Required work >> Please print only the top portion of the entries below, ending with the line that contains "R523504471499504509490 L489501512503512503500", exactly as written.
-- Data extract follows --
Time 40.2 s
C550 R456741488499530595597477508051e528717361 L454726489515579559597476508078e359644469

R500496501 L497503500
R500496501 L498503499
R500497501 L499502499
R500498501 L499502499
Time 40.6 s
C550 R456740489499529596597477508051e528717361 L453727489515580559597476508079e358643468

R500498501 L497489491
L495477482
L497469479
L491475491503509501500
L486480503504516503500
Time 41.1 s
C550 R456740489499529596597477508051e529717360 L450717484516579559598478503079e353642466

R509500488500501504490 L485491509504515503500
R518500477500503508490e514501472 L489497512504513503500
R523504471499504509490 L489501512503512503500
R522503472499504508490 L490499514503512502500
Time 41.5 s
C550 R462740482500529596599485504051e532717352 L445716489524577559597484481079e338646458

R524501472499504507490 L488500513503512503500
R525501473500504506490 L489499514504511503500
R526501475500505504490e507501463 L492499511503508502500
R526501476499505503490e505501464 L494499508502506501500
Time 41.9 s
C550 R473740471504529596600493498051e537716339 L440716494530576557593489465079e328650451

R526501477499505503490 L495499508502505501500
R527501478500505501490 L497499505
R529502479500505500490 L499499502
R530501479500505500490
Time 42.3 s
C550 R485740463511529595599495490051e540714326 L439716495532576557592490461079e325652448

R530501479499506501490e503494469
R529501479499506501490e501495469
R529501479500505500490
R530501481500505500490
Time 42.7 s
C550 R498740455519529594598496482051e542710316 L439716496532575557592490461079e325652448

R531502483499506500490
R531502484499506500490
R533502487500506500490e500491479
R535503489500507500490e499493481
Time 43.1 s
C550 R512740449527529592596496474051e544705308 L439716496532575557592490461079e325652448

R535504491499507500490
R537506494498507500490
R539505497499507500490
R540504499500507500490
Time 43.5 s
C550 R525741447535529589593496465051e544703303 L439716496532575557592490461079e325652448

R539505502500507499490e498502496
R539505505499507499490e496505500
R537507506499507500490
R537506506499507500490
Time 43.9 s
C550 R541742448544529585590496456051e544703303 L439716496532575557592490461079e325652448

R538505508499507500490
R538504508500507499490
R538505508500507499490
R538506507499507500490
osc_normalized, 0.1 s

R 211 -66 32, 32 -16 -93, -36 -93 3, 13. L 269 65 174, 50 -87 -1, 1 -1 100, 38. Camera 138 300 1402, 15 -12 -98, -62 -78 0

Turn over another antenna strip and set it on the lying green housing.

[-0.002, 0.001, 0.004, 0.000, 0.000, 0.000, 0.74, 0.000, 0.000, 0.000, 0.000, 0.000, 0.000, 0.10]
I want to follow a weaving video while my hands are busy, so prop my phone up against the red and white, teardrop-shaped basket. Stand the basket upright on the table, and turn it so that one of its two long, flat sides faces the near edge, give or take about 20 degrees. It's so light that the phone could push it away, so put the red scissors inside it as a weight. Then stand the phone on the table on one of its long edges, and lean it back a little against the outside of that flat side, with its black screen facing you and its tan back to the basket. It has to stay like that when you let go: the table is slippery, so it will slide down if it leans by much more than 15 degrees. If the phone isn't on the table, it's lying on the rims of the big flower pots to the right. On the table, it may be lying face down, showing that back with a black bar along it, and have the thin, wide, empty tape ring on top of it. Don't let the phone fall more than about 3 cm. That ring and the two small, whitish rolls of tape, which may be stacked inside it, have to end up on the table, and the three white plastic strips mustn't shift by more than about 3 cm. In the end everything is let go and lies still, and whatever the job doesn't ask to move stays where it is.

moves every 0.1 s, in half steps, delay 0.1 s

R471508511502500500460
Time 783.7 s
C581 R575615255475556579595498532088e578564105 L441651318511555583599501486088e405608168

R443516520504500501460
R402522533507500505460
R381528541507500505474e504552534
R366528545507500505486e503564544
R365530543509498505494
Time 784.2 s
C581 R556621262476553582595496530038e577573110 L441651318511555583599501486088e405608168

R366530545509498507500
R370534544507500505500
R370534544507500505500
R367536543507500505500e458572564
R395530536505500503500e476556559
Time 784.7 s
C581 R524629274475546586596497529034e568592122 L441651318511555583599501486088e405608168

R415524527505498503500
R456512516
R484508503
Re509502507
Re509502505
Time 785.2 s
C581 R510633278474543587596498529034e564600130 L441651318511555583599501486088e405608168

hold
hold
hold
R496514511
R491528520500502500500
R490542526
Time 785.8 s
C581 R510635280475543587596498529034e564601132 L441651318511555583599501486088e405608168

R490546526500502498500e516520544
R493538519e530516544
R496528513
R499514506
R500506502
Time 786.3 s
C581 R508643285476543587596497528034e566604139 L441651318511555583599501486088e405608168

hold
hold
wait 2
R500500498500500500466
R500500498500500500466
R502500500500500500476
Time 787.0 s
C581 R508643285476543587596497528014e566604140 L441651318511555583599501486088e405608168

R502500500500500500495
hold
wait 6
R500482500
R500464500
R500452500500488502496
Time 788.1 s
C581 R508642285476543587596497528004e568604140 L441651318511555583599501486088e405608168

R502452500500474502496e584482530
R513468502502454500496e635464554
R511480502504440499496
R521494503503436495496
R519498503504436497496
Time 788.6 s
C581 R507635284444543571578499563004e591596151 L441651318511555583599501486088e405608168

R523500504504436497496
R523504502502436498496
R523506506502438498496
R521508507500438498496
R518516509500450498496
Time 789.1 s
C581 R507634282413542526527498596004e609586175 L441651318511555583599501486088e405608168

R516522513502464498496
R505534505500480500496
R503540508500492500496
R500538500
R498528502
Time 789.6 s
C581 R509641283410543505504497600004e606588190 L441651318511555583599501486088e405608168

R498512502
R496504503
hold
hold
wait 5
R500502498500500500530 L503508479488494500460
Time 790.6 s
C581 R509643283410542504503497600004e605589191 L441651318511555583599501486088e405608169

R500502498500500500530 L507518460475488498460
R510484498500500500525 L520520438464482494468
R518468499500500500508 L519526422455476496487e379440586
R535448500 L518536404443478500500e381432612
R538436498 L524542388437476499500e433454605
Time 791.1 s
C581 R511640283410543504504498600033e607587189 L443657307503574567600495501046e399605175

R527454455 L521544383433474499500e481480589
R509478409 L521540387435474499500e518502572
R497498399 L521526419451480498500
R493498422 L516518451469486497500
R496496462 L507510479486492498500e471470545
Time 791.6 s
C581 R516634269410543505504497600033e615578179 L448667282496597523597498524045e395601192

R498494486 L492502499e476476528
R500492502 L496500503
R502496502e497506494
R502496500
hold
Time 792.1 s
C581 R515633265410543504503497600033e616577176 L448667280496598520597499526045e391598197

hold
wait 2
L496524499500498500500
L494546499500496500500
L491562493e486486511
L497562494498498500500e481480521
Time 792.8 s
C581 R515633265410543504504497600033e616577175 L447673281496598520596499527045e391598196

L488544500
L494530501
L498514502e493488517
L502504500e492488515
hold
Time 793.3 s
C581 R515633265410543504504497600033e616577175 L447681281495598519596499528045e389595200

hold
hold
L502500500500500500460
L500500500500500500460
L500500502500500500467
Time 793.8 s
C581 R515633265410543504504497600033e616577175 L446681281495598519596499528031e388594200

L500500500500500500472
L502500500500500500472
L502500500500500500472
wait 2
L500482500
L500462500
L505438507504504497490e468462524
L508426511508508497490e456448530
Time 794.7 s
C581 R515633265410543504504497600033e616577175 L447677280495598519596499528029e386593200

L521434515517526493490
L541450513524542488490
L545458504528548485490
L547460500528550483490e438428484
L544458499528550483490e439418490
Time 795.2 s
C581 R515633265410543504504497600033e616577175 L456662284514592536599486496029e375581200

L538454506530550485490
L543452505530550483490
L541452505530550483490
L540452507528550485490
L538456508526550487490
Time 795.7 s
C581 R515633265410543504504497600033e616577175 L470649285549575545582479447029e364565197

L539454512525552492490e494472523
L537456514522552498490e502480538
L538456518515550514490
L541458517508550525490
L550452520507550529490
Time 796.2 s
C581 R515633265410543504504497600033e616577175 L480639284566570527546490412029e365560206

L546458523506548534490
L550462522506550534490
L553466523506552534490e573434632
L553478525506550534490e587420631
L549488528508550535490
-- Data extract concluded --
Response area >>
Time 40.2 s
C550 R456741488499530595597477508051e528717361 L454726489515579559597476508078e359644469

R500496501 L497503500
R500496501 L498503499
R500497501 L499502499
R500498501 L499502499
Time 40.6 s
C550 R456740489499529596597477508051e528717361 L453727489515580559597476508079e358643468

R500498501 L497489491
L495477482
L497469479
L491475491503509501500
L486480503504516503500
Time 41.1 s
C550 R456740489499529596597477508051e529717360 L450717484516579559598478503079e353642466

R509500488500501504490 L485491509504515503500
R518500477500503508490e514501472 L489497512504513503500
R523504471499504509490 L489501512503512503500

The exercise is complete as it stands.